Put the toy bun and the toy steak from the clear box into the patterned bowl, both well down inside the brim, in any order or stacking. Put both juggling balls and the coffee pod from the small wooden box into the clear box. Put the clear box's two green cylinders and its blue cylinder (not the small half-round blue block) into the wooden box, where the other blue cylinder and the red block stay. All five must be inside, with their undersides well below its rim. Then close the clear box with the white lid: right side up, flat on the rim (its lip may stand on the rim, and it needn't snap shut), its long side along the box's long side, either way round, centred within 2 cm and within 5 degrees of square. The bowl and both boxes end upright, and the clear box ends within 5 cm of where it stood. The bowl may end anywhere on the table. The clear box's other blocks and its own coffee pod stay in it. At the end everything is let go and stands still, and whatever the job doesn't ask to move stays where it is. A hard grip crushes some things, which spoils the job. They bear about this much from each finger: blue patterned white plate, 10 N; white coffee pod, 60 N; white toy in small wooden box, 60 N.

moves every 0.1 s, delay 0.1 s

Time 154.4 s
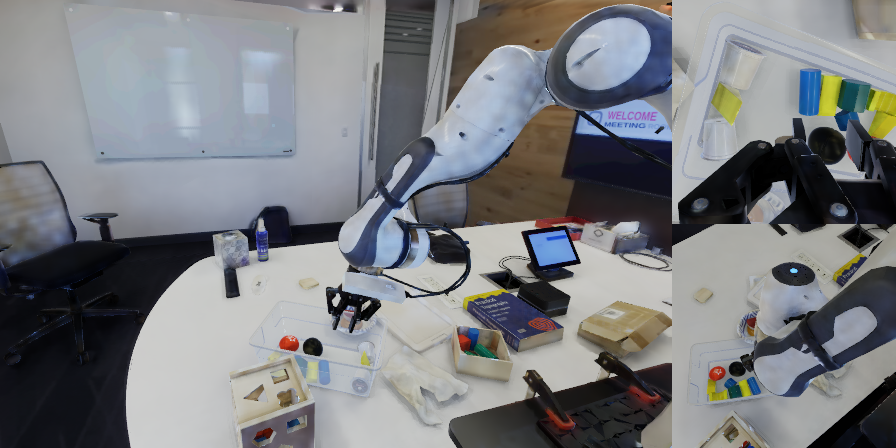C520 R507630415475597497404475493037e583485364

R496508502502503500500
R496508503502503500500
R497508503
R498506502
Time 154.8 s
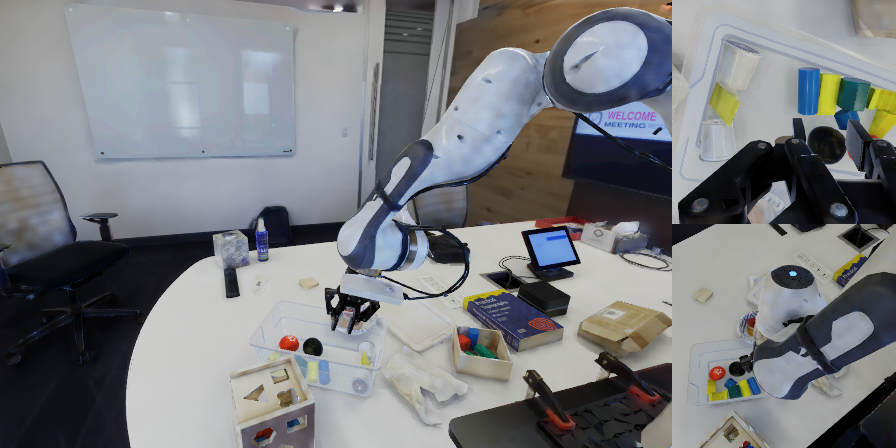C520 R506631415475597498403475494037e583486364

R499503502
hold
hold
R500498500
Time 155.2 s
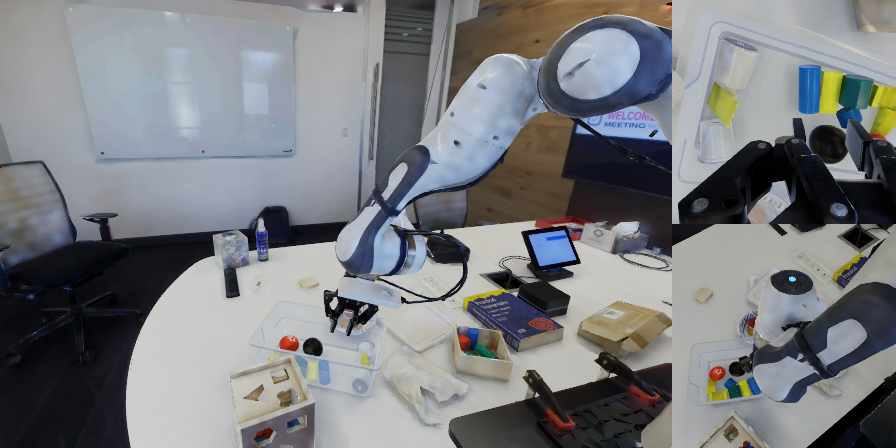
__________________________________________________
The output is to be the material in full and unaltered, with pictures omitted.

Put the toy bun and the toy steak from the clear box into the patterned bowl, both well down inside the brim, in any order or stacking. Put both juggling balls and the coffee pod from the small wooden box into the clear box. Put the clear box's two green cylinders and its blue cylinder (not the small half-round blue block) into the wooden box, where the other blue cylinder and the red block stay. All five must be inside, with their undersides well below its rim. Then close the clear box with the white lid: right side up, flat on the rim (its lip may stand on the rim, and it needn't snap shut), its long side along the box's long side, either way round, centred within 2 cm and within 5 degrees of square. The bowl and both boxes end upright, and the clear box ends within 5 cm of where it stood. The bowl may end anywhere on the table. The clear box's other blocks and its own coffee pod stay in it. At the end everything is let go and stands still, and whatever the job doesn't ask to move stays where it is. A hard grip crushes some things, which spoils the job. They bear about this much from each finger: blue patterned white plate, 10 N; white coffee pod, 60 N; white toy in small wooden box, 60 N.

moves every 0.1 s, delay 0.1 s

Time 154.4 s
C520 R507630415475597497404475493037e583485364

R496508502502503500500
R496508503502503500500
R497508503
R498506502
Time 154.8 s
C520 R506631415475597498403475494037e583486364

R499503502
hold
hold
R500498500
Time 155.2 s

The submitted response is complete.